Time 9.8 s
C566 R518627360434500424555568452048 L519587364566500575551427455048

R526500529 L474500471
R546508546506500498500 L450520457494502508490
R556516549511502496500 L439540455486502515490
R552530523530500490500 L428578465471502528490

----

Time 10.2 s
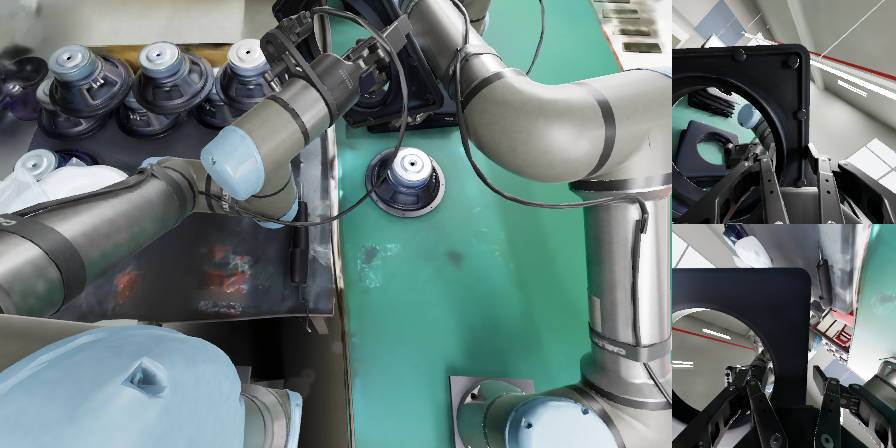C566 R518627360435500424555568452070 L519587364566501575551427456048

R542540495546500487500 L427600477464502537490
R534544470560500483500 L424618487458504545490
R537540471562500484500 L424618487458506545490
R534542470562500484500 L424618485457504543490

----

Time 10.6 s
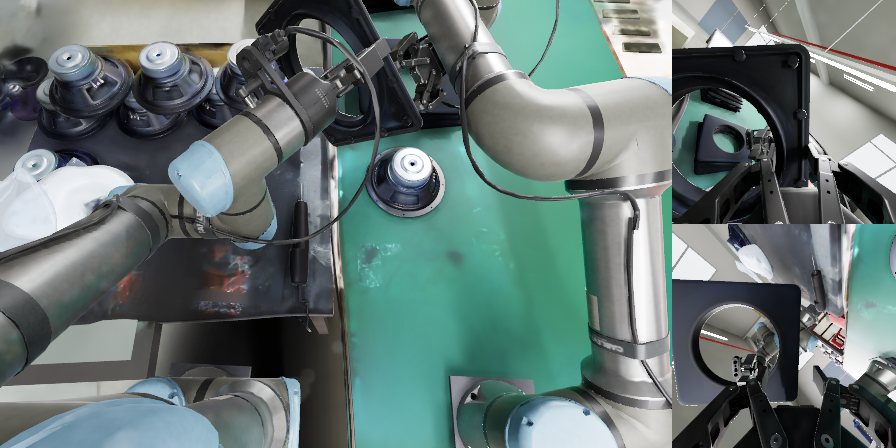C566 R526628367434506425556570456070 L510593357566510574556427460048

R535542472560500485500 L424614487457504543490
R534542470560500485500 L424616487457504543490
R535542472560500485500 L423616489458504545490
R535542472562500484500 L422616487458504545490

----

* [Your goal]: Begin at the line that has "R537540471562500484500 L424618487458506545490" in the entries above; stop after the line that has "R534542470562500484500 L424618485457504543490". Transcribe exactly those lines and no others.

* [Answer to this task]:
R537540471562500484500 L424618487458506545490
R534542470562500484500 L424618485457504543490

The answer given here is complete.